El martes es el día más complicado de mi semana. De la mañana a la tarde atravieso la ciudad para ir de una actividad a otra. La estadística subjetiva que voy redondeando a esta altura del año indica que los martes han sido el día que más ha llovido. Como hoy, que para colmo es martes 13. Y esta mañana las cosas empezaron de un modo que invita a darle crédito a la superstición. Me quedé dormido porque la gata, en algún momento de sus aventuras nocturnas, apagó el despertador del equipo de música. El que diseñó ese equipo con los comandos arriba no tiene gatos, evidentemente. Y si los tiene, no usan el equipo como trampolín para subirse a otros muebles...

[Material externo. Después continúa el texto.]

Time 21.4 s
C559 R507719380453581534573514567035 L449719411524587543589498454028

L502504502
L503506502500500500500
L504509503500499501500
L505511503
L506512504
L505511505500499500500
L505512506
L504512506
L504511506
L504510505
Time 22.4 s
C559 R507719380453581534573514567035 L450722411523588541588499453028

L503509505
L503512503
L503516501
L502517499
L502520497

El resultado fue que llegué treinta minutos tarde a una clase. No sé si mis pocos estudiantes habrán lamentado o no esa media hora menos de "La caída de la casa de Usher".
Cuando salí todavía llovía. Me agaché a atarme un cordón y se me escapó un colectivo vacío. Dejé pasar otro que venía lleno y finalmente me subí al tercero y me puse a repasar un poco de alemán. Cuando levanté la vista del
Lehrbuch vi una magnolia en flor bajo la lluvia que me iluminó para el resto del día.

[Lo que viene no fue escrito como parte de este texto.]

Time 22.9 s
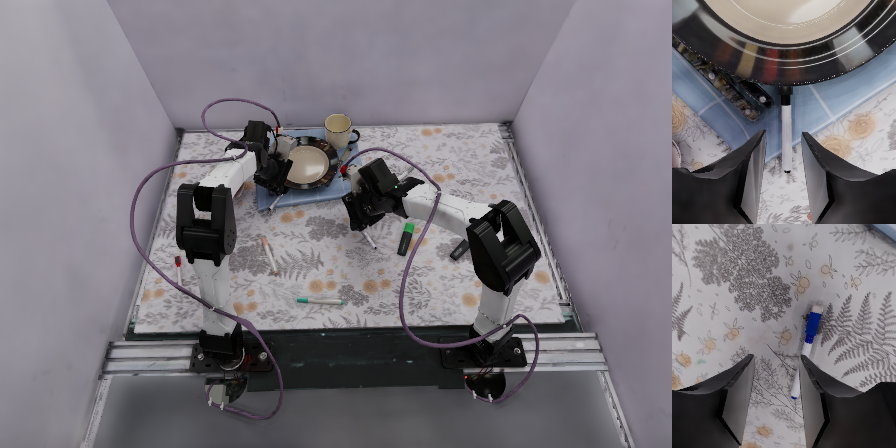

Más tarde, en un vagón del subte B, descubrí una abeja que caminaba por el piso. No podía levantar vuelo pero de a ratos se impulsaba velozmente a ras del suelo. Su itinerario era caótico. En un momento se acercó a mi pie y consideré cuál era la acción más piadosa, si pisarla o dejarla vivir. Opté por lo segundo. La abeja trazó una furiosa diagonal y fue a parar en el medio de dos señoras que conversaban animadamente en el asiento de enfrente. "Mirá" dijo la de la izquierda "una abeja". "Sí" respondió la segunda, y a continuación la aplastó con su zapato y siguió conversando.
Update: Hoy, después de años, me hirvió la sangre. Y todo por una mínima injusticia, pero injusticia al fin, y yo tan de Virgo -aunque no ejerza- que no puedo con mi genio. Pero qué humillante es tener que contenerse sólo para conservar un estúpido trabajo.